Wednesday, September 24, 2014 — Poster Session IV

10:00 a.m. –12:00 p.m.

FAES Academic Center



* FARE Award Winner


  • J.L. Ramirez
  • G. de Almeida Oliveira
  • E. Calvo
  • A.B. Barletta Ferreira
  • C.N. Serhan
  • J.M. Ribeiro
  • C. Barillas-Mury


An innate immune priming response is triggered when Plasmodium ookinetes invade the mosquito midgut and the microbiota comes in direct contact with injured cells.
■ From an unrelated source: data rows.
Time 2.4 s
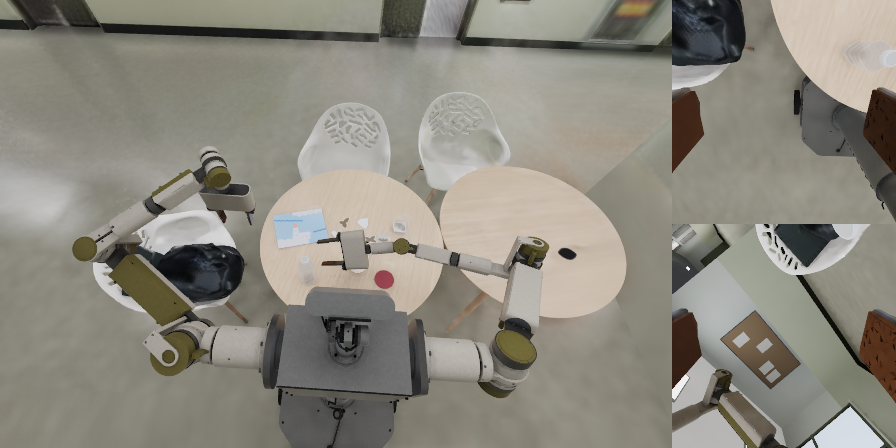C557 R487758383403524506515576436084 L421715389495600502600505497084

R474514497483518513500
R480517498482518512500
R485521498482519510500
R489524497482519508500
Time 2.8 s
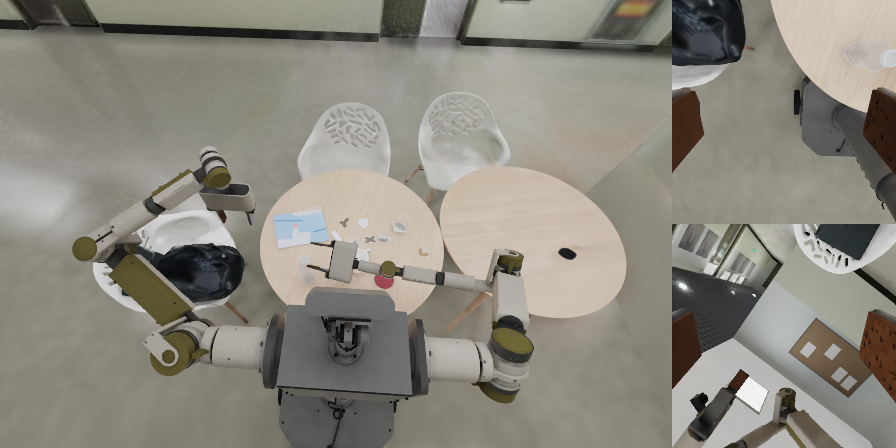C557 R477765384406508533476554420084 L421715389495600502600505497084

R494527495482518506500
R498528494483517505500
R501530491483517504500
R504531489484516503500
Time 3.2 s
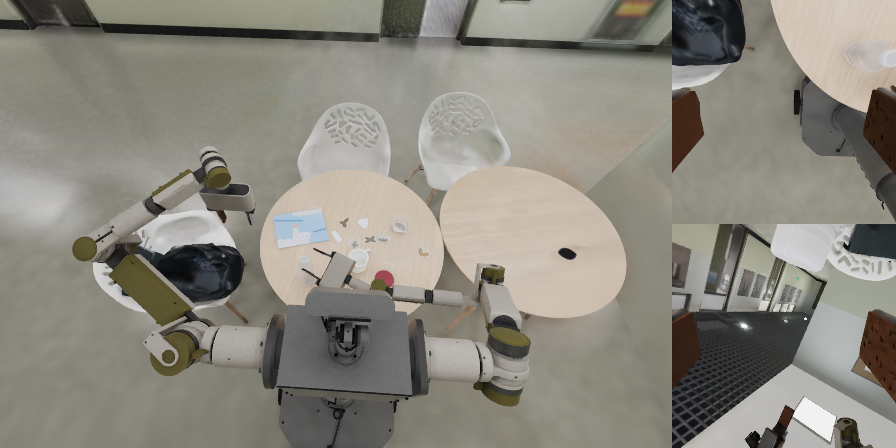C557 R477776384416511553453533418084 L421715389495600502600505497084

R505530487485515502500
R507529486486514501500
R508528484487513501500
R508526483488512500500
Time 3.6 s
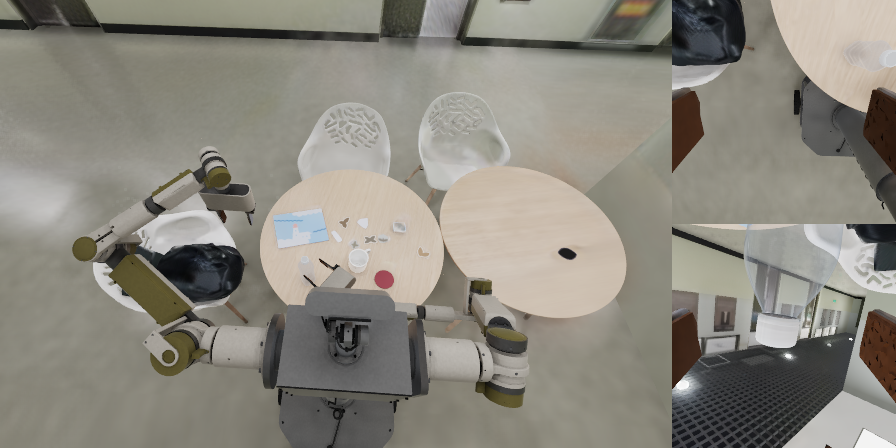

This is a long-lasting response that confers the mosquito enhanced ability to control subsequent Plasmodium infections. The immune priming response involves hemocyte differentiation, in particular an increase in the granulocyte population. A hemocyte differentiation factor (HDF) is released into the hemolymph and transfer of cell-free hemolymph from challenged mosquitoes can induce hemocyte differentiation and enhanced immunity in recipient naïve mosquitoes. Here, we have characterized the biochemical nature of HDF. We found that it consists of a bioactive lipid that is transported in the hemolymph by a lipocalin (ApoD-like) carrier protein. RNAi-based silencing of this Apo-D-like abolished the release of HDF activity in the hemolymph extract, indicating that it is a critical component of the immune priming response. LC/MS/MS analysis showed that the HDF lipid component is an eicosanoid in nature. Injection of synthetic eicosanoid analogs recapitulates the phenotype observed in Plasmodium-infected mosquitoes as well as those observed when transferring cell-free hemolymph from challenged to naïve mosquitoes. Currently, we are further characterizing the identity of the bioactive lipids that mediate innate immune memory in An. gambiae mosquitoes.